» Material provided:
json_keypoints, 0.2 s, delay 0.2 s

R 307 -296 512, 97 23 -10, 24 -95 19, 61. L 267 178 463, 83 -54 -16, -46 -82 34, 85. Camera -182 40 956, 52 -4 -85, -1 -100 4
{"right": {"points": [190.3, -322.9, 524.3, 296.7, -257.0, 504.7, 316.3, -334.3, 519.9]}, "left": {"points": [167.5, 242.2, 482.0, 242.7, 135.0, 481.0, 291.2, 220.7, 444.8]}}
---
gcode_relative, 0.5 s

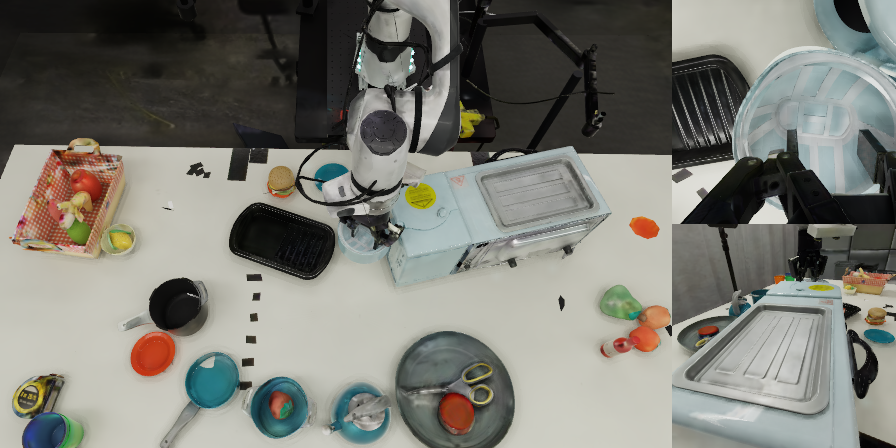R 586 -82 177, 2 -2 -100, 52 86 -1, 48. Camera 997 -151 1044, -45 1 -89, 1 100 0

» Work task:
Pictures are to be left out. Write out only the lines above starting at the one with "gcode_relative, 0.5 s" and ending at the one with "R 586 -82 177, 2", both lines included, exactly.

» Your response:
gcode_relative, 0.5 s

R 586 -82 177, 2 -2 -100, 52 86 -1, 48. Camera 997 -151 1044, -45 1 -89, 1 100 0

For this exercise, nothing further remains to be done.